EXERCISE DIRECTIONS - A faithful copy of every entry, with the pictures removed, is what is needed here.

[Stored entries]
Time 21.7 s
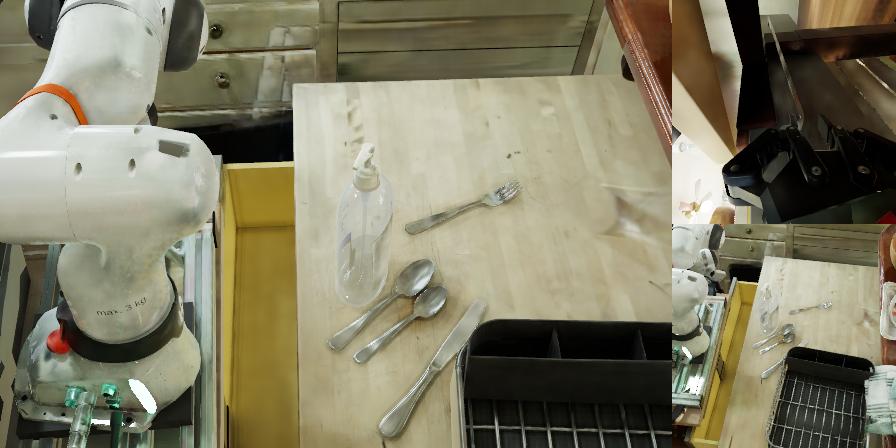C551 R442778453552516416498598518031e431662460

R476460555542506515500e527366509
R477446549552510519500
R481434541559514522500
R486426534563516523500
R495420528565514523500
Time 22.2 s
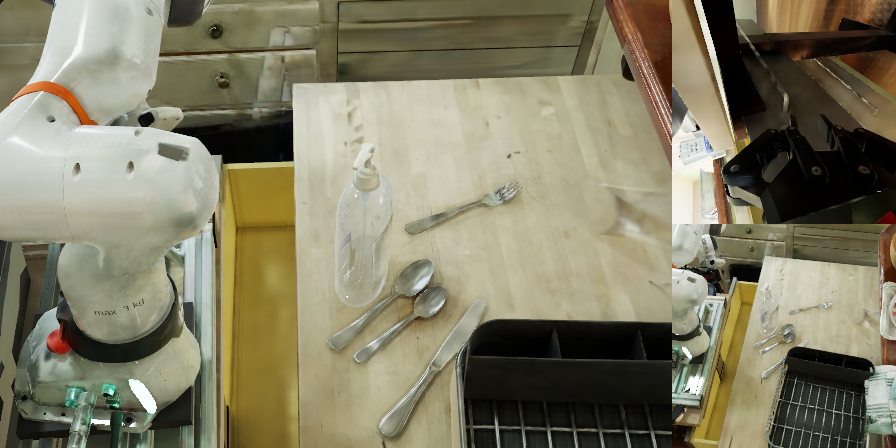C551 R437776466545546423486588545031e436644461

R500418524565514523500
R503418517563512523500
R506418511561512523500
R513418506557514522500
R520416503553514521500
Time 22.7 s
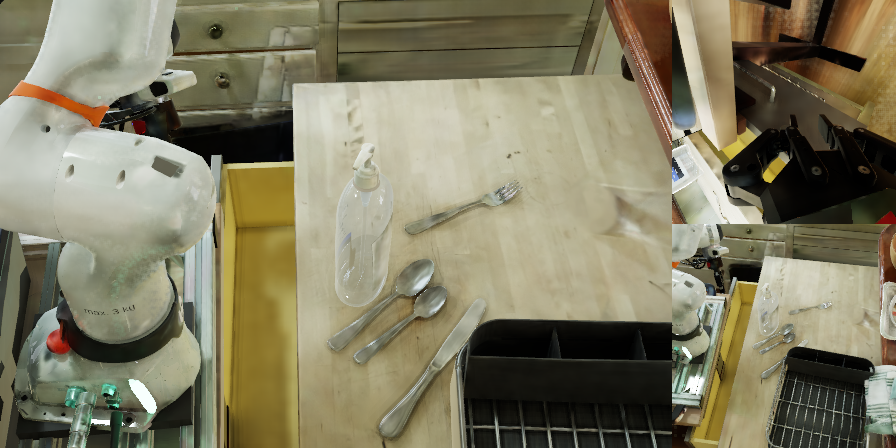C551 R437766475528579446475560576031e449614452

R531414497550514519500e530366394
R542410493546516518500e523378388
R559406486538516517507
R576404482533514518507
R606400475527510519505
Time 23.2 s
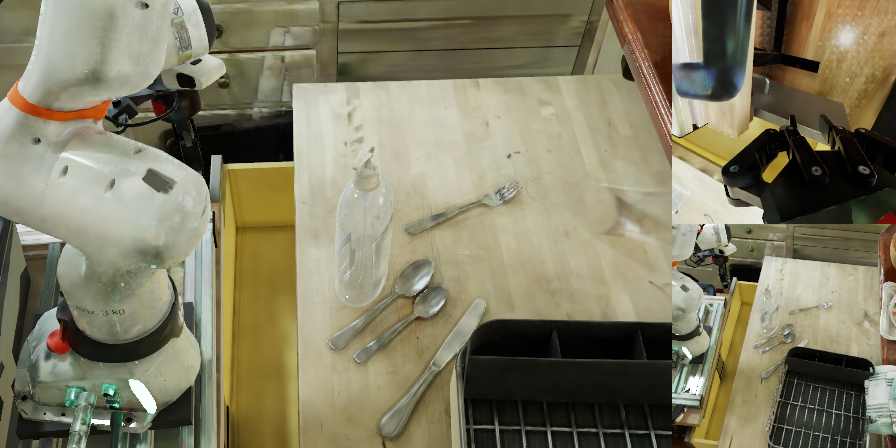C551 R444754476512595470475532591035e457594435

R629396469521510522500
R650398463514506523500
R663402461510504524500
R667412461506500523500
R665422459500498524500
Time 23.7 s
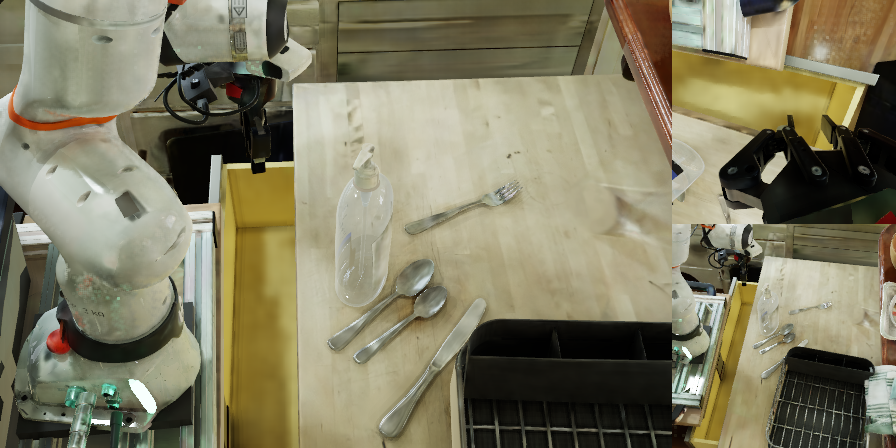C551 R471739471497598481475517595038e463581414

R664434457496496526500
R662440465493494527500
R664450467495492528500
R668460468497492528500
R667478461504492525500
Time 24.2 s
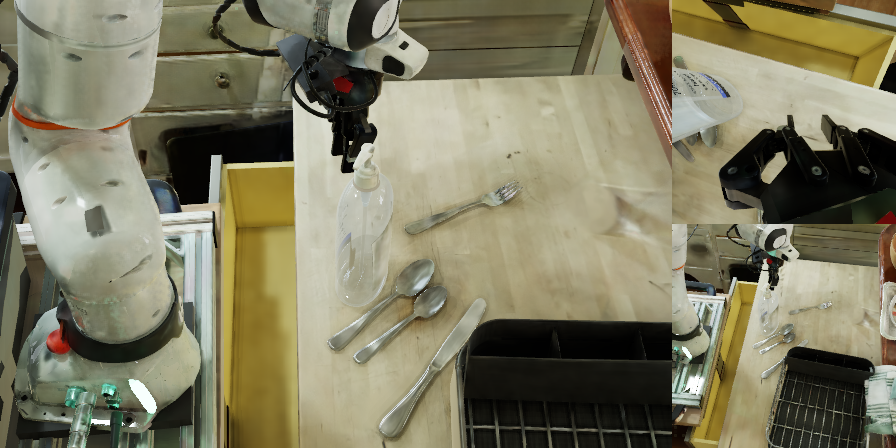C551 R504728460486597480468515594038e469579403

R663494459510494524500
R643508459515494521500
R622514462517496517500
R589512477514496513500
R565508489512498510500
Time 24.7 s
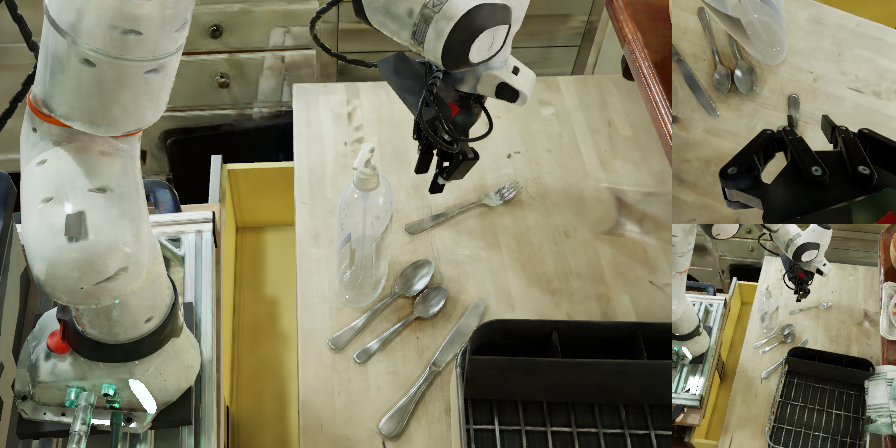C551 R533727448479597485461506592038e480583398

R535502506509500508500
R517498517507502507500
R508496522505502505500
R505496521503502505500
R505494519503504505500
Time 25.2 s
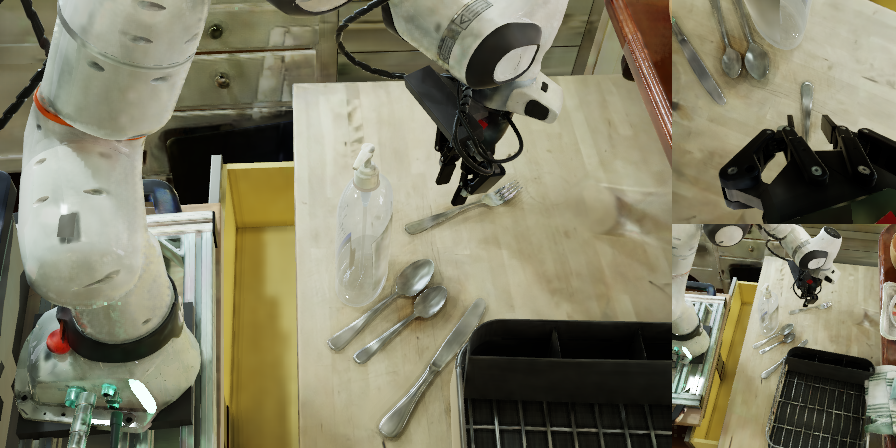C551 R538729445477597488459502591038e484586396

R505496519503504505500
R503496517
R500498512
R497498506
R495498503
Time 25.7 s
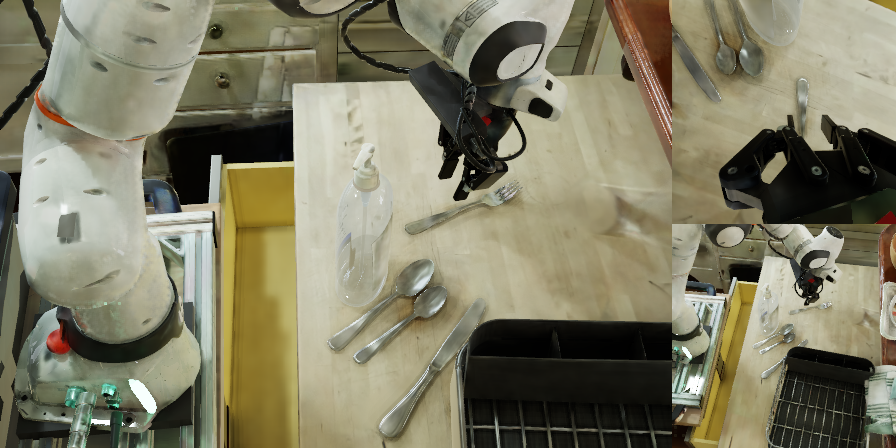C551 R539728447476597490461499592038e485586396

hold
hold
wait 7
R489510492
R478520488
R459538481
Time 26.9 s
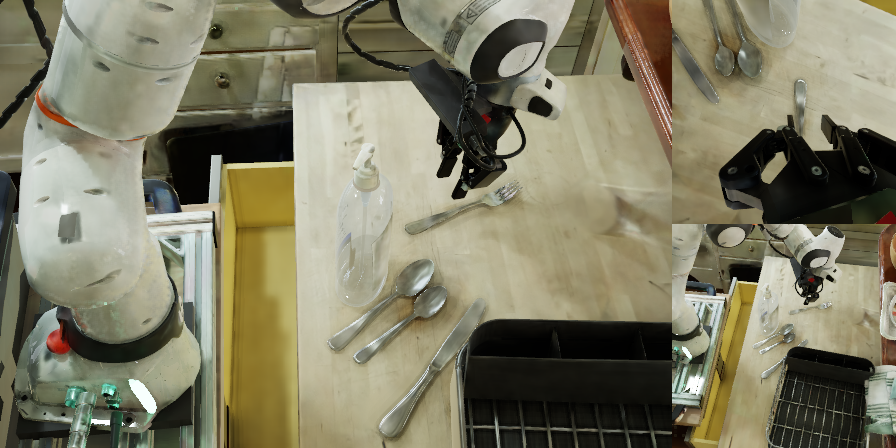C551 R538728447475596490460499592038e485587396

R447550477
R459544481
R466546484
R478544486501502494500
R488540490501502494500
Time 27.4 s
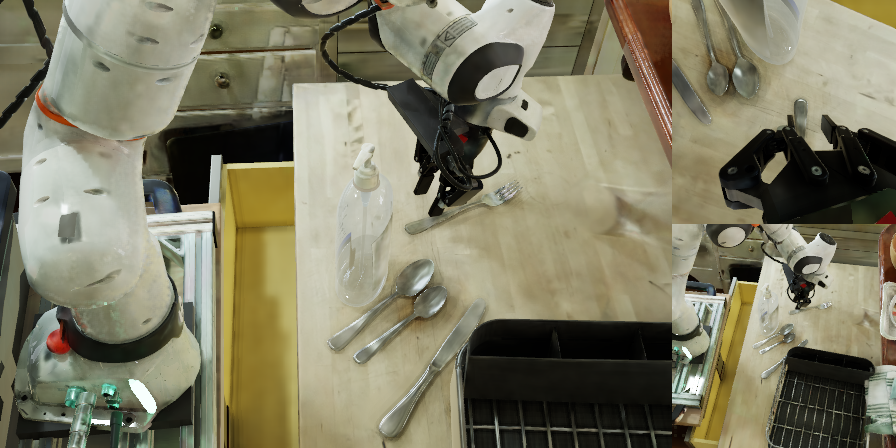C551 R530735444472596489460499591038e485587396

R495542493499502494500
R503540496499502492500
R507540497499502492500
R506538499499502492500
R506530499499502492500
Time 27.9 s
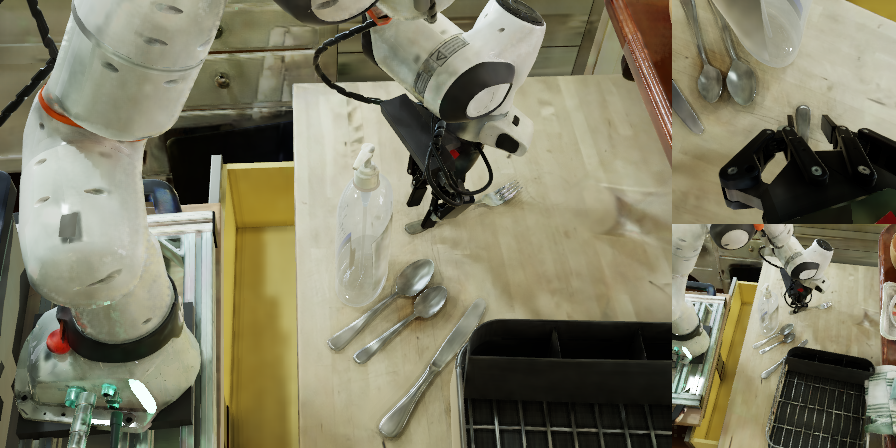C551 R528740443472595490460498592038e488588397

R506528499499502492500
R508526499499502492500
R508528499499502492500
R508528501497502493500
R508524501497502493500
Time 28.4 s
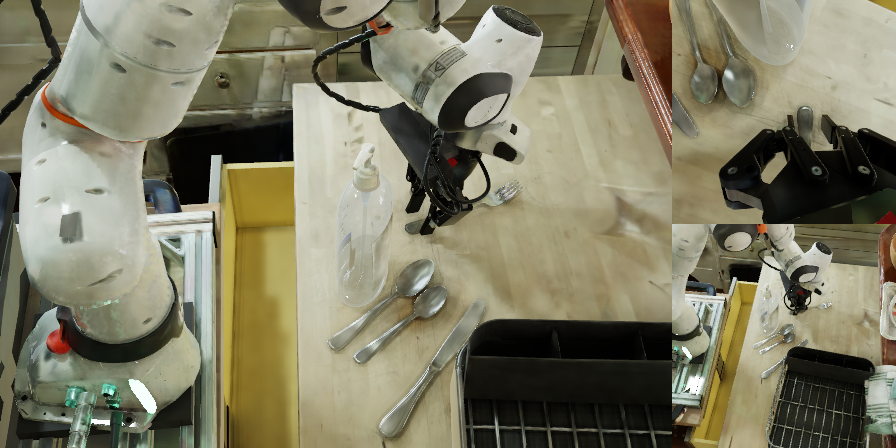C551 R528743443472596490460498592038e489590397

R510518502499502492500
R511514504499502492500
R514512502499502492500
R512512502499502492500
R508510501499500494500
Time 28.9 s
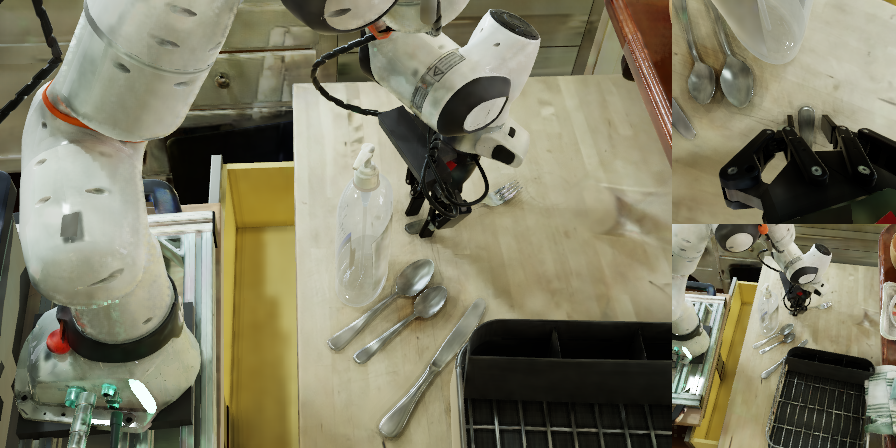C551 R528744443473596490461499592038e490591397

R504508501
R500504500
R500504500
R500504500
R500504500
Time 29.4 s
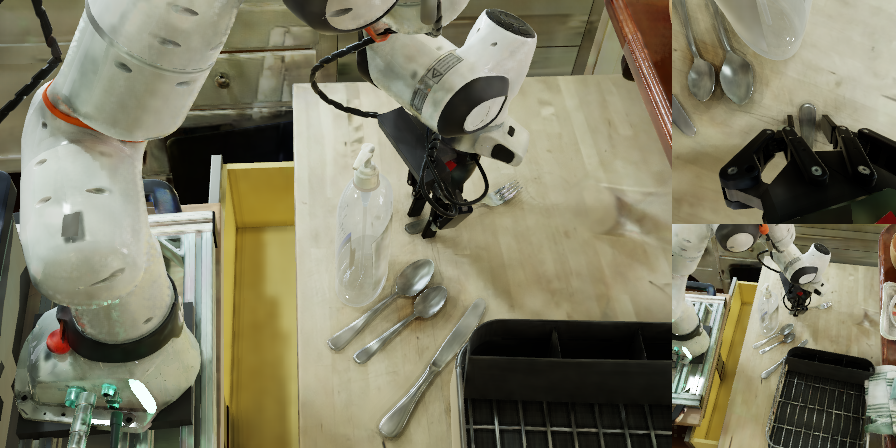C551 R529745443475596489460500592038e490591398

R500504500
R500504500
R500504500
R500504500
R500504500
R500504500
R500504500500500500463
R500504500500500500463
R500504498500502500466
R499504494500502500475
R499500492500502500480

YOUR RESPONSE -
Time 21.7 s
C551 R442778453552516416498598518031e431662460

R476460555542506515500e527366509
R477446549552510519500
R481434541559514522500
R486426534563516523500
R495420528565514523500
Time 22.2 s
C551 R437776466545546423486588545031e436644461

R500418524565514523500
R503418517563512523500
R506418511561512523500
R513418506557514522500
R520416503553514521500
Time 22.7 s
C551 R437766475528579446475560576031e449614452

R531414497550514519500e530366394
R542410493546516518500e523378388
R559406486538516517507
R576404482533514518507
R606400475527510519505
Time 23.2 s
C551 R444754476512595470475532591035e457594435

R629396469521510522500
R650398463514506523500
R663402461510504524500
R667412461506500523500
R665422459500498524500
Time 23.7 s
C551 R471739471497598481475517595038e463581414

R664434457496496526500
R662440465493494527500
R664450467495492528500
R668460468497492528500
R667478461504492525500
Time 24.2 s
C551 R504728460486597480468515594038e469579403

R663494459510494524500
R643508459515494521500
R622514462517496517500
R589512477514496513500
R565508489512498510500
Time 24.7 s
C551 R533727448479597485461506592038e480583398

R535502506509500508500
R517498517507502507500
R508496522505502505500
R505496521503502505500
R505494519503504505500
Time 25.2 s
C551 R538729445477597488459502591038e484586396

R505496519503504505500
R503496517
R500498512
R497498506
R495498503
Time 25.7 s
C551 R539728447476597490461499592038e485586396

hold
hold
wait 7
R489510492
R478520488
R459538481
Time 26.9 s
C551 R538728447475596490460499592038e485587396

R447550477
R459544481
R466546484
R478544486501502494500
R488540490501502494500
Time 27.4 s
C551 R530735444472596489460499591038e485587396

R495542493499502494500
R503540496499502492500
R507540497499502492500
R506538499499502492500
R506530499499502492500
Time 27.9 s
C551 R528740443472595490460498592038e488588397

R506528499499502492500
R508526499499502492500
R508528499499502492500
R508528501497502493500
R508524501497502493500
Time 28.4 s
C551 R528743443472596490460498592038e489590397

R510518502499502492500
R511514504499502492500
R514512502499502492500
R512512502499502492500
R508510501499500494500
Time 28.9 s
C551 R528744443473596490461499592038e490591397

R504508501
R500504500
R500504500
R500504500
R500504500
Time 29.4 s
C551 R529745443475596489460500592038e490591398

R500504500
R500504500
R500504500
R500504500
R500504500
R500504500
R500504500500500500463
R500504500500500500463
R500504498500502500466
R499504494500502500475
R499500492500502500480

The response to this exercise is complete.